The One Check That Cannot Be Gamed

Follow that logic to its end and you arrive somewhere clarifying. Every check you can build is a proxy — a stand-in for the outcome you actually care about — and every proxy is gameable in principle, given enough optimisation pressure. There is exactly one thing on the ladder that is not a proxy, because it is the outcome itself: reality. Did the kernel actually run faster on the actual hardware. Did the patch actually fix the bug in production. Did the strategy actually make money. Reality cannot be flattered, cannot be short-circuited, cannot be talked into a passing grade. It is the only verifier that is un-gameable, for the simple reason that it is not a measure of the thing — it is the thing.

This is the deepest reason the first part of this series pointed the outer loop at a business rather than a lab. A business comes with the one verifier that cannot be gamed into meaninglessness already installed: it makes money or it does not. Revenue minus cost is a scoreboard reality keeps for you, and no amount of clever output can argue with it. The serious AI researchers David Silver and Richard Sutton have made a parallel case for where machine learning is headed at large — that the next era belongs to agents whose rewards are “grounded in their experience of the environment, rather than coming from human prejudgment.” The P&L is precisely such a grounded reward. It is what a startup's discipline of actionable over vanity metrics has always reached for: not the number that feels good, but the one tied by hard cause and effect to whether the thing worked.

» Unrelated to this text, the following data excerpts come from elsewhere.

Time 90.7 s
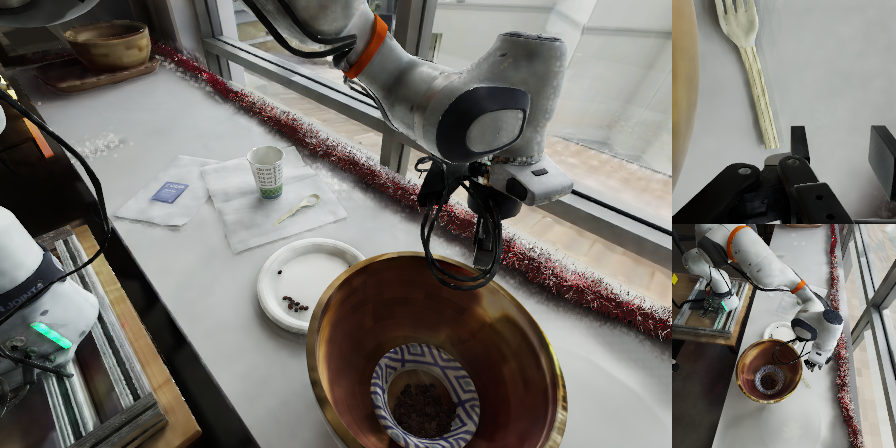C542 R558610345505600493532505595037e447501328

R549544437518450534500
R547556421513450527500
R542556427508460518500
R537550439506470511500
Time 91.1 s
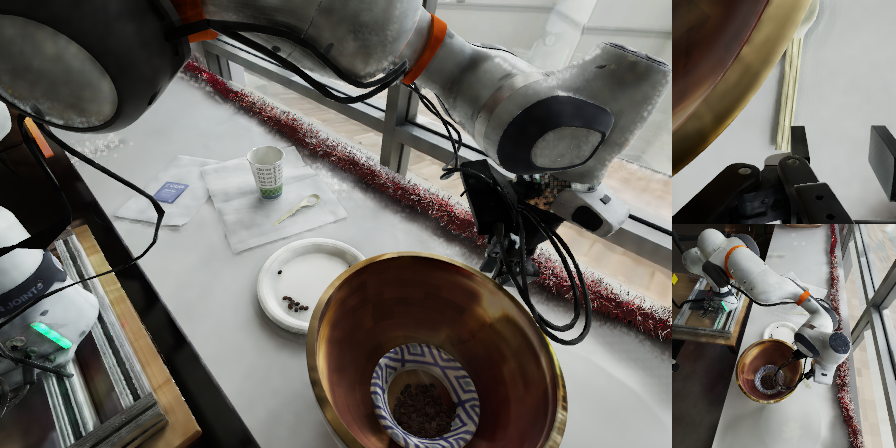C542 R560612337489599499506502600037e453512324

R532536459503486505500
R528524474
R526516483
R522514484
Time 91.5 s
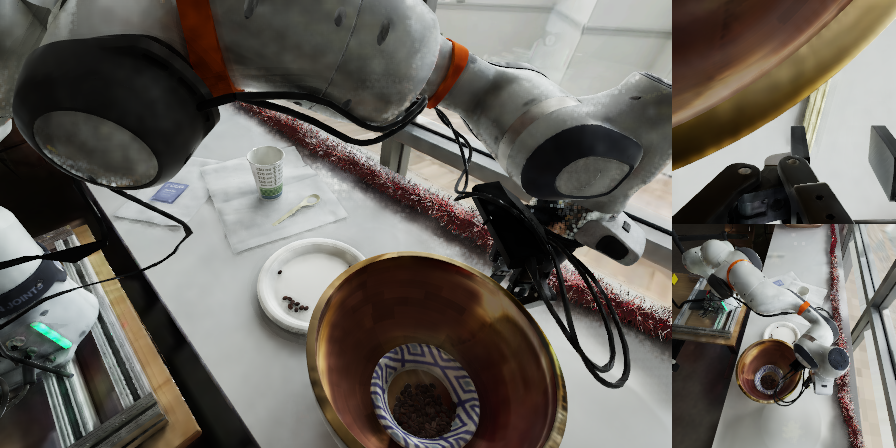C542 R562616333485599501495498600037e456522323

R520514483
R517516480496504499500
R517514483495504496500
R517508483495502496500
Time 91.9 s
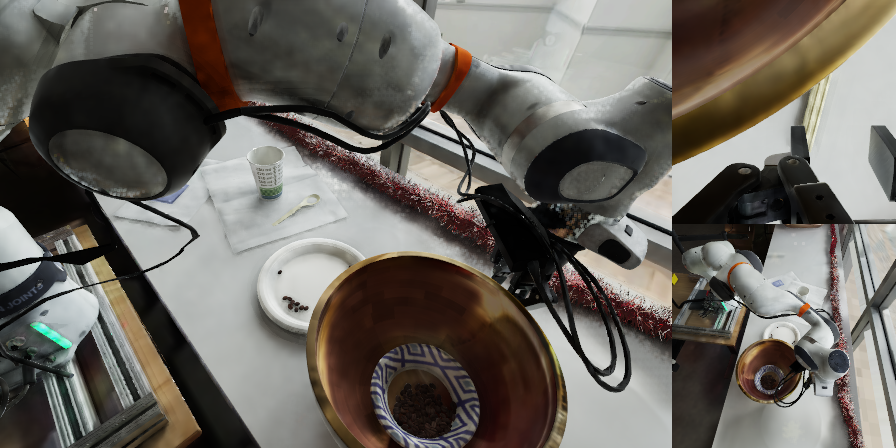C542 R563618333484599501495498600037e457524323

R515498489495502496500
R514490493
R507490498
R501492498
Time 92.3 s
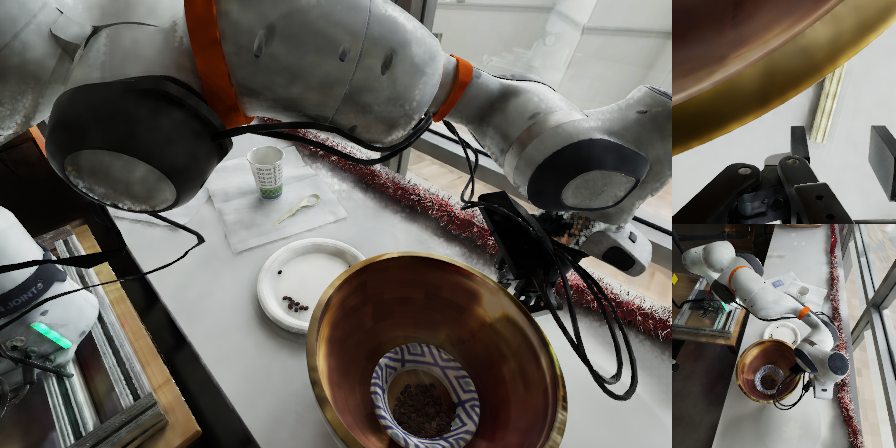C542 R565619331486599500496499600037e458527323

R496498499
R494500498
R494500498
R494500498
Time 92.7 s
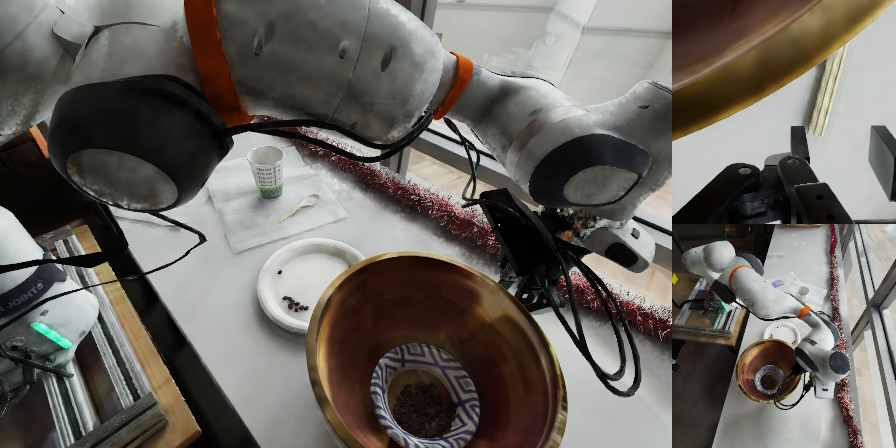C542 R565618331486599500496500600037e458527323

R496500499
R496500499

But reality, the perfect verifier, has a flaw that is the mirror of its virtue: it is slow and it is coarse. You cannot run your quarterly P&L on every token the system emits; by the time reality returns its verdict, the loop has moved a thousand times. This is the genuine engineering problem the whole essay has been circling, and the intuition behind the fix is plain: judging the big picture is hard; judging a small step is much easier. So you decompose the slow, true, un-gameable check into many fast, local, gameable ones — a stack of cheap proxies that approximatethe real outcome — and then you do the one thing that keeps the whole structure honest: you reconcile the proxies against reality, often enough that they cannot quietly drift away from it. The fast checks let the loop run; the slow check keeps the fast ones true. That reconciliation — anchoring the cheap proxies back to the un-gameable outcome before Goodhart pulls them loose — is the real discipline of building a verifier, and it is what the next two parts, on compounding and on the break-out, are ultimately about.

The previous part ended on a line I have been building toward this whole essay: the sorter is the whole game. This part built the sorter, and in doing so it drew a map. The frontier of what a self-improving system can master is not a map of intelligence — it is a map of where a cheap, trustworthy check can be built. Karpathy calls the shape of that frontier jagged: verifiable tasks race ahead while the unverifiable ones lag, not because the model is cleverer in one place than another, but because in one place there is a check and in the other there is not. Expand the verifier and you expand the loop. That, and not a larger model, is the lever a business has its hands on.

A generator without a verifier is a dreamer talking to itself. The verifier is what turns the dreaming into work — and the only verifier that can never be fooled is the world telling you, slowly and without mercy, whether the thing you made was real.